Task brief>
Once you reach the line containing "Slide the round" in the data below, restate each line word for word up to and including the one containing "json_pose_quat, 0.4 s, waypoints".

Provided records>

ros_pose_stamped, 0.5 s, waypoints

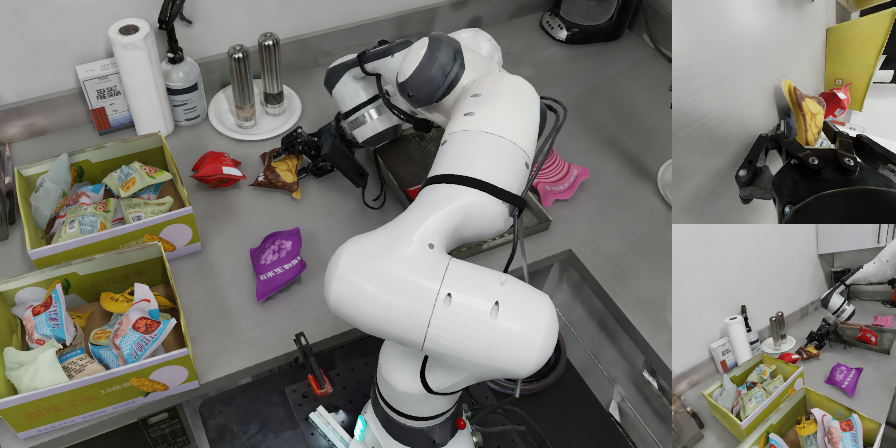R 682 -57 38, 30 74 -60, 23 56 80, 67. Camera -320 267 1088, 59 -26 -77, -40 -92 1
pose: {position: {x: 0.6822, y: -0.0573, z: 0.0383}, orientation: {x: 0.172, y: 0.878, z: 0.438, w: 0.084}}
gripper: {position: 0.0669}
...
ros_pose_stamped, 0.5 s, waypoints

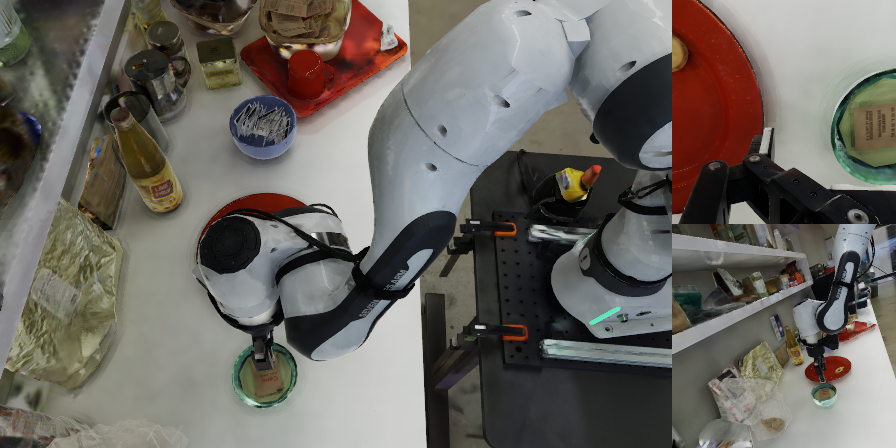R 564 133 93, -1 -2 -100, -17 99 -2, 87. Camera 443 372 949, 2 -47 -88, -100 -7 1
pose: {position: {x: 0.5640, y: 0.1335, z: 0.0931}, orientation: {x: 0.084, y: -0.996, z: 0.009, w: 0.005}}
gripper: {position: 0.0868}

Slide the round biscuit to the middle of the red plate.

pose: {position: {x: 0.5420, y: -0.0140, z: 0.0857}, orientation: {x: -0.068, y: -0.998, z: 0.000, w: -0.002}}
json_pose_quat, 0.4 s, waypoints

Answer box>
Slide the round biscuit to the middle of the red plate.

pose: {position: {x: 0.5420, y: -0.0140, z: 0.0857}, orientation: {x: -0.068, y: -0.998, z: 0.000, w: -0.002}}
json_pose_quat, 0.4 s, waypoints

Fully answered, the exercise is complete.